These tests have shown that, when comparing these three simple geometries, emission from the illuminated face of the cloud modelled in Cloudy is the best match to the narrow emission line data of NGC 5548. The simplest interpretation is that the NLR we see is emission from the illuminated face of clouds on the far side of the source. Assuming there are absorbing clouds (WAs) closer to the source than the NLR (or on the near side of the source), then absorption of the NLR emission by these clouds would explain the velocity discrepancy seen in the O VII triplet (see Sect. 3.3.2). The problem with this interpretation is that these emission lines are blueshifted, therefore if this emission was coming from the far side of the source the emitting material would be inflowing towards the source, not outflowing from it, as we would expect.
It is very likely that the geometry in this system is more complex than the plane-parallel cloud assumed in Cloudy to cause this, so we cannot be more specific at this stage.
5. Discussion
As previously stated, the 2013−14 770 ks RGS spectrum shows the largest number of soft X-ray narrow emission lines and RRC features ever observed in NGC 5548. In total, fourteen narrow lines and eight RRCs are detected, with upper limits for one more narrow emission line. Due to the low soft X-ray continuum flux during these observations, we identify six narrow lines and six RRCs which had not previously been detected in NGC 5548. We also present new parameters for eight narrow emission lines and two RRCs identified in previous observations of this source.
We detect six of the ten narrow lines found by Steenbrugge et al. (2005); one of their lines (C V f) falls outside our wavelength range, and the other three (Mg XI f, Al XII f and Si XIII f) are in the steep, noisy short wavelength part of our spectrum, so it is very difficult to set stringent limits to their parameters using these data.

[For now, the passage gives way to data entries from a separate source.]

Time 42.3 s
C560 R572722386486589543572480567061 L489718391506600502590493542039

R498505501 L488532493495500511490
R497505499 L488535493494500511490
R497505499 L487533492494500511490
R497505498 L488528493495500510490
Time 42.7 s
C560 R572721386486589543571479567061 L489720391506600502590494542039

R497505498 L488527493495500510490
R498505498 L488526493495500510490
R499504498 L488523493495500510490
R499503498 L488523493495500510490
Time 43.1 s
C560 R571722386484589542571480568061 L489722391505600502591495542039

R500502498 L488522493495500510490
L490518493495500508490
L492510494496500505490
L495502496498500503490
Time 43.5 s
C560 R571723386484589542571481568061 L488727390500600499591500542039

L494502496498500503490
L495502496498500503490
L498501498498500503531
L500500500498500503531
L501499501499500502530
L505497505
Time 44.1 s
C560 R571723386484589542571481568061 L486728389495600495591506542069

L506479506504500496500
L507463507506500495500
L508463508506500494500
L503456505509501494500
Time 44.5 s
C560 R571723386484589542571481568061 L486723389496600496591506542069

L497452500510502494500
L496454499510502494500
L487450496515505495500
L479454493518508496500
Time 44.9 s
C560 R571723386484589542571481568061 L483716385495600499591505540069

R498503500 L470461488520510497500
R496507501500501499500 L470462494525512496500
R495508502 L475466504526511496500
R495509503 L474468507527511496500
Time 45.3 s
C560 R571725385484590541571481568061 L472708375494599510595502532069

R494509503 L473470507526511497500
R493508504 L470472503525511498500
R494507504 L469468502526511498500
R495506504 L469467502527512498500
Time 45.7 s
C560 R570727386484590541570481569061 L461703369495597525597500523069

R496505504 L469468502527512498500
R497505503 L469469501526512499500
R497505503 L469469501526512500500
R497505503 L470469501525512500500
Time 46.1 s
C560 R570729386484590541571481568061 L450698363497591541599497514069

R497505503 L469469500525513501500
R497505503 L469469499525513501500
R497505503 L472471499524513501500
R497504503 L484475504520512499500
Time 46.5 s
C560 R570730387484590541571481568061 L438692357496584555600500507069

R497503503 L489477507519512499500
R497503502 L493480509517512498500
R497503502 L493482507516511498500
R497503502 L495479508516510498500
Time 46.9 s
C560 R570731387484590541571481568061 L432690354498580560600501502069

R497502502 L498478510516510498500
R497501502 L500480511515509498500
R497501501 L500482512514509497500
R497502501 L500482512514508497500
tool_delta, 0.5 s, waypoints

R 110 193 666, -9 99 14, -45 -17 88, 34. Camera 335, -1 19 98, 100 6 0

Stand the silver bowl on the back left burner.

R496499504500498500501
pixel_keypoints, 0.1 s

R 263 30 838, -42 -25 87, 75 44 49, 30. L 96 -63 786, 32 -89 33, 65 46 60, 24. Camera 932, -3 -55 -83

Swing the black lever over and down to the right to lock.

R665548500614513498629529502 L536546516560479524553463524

Using photoionisation models from Cloudy we have constrained the emitting gas to an ionisation parameter of log ξ = 1.45 ± 0.05, column density of log NH = 22.9 ± 0.4 cm-2 and turbulent velocity of log vturb = 2.25 ± 0.5 km s-1. Using the same conversion between the ionisation parameters of ξ and U as in Arav et al. (2015) for the historical SED of NGC 5548 (log ξ = log U + 1.6), we gain an estimate for our emitting gas of log U = −0.15 ± 0.05. We can now compare both the ionisation parameter and column density from this work to similar work on other Seyfert objects (see Table 2 for a summary of previous work). The column density value we find (1022.9 ± 0.4 cm-2) is similar to the highest values found for other objects. For example NGC 4051, NGC 4151 and NGC 1365 (by Nucita et al. 2010; Armentrout et al. 2007; Guainazzi et al. 2009, respectively) are all found to need emitting gas with column densities of the order of 1023 cm-2 in order to model their X-ray NLR emission. Our NGC 5548 ionisation parameter, converted to log U = −0.15 ± 0.05, is lower than most for other Seyfert galaxies, except for the low ionisation component of the three phase model for NGC 4151 (Armentrout et al. 2007). As expected, our ionisation parameter is higher than that needed to model the UV narrow emission lines in NGC 5548 itself (Kraemer et al. 1998). Due to the much higher soft X-ray continuum flux in previous observations of NGC 5548, and therefore a much smaller number of measurable X-ray narrow emission lines, this is the first time photoionisation modelling has been used to constrain the ionisation parameter and column density of the X-ray narrow-line emitting gas in this galaxy.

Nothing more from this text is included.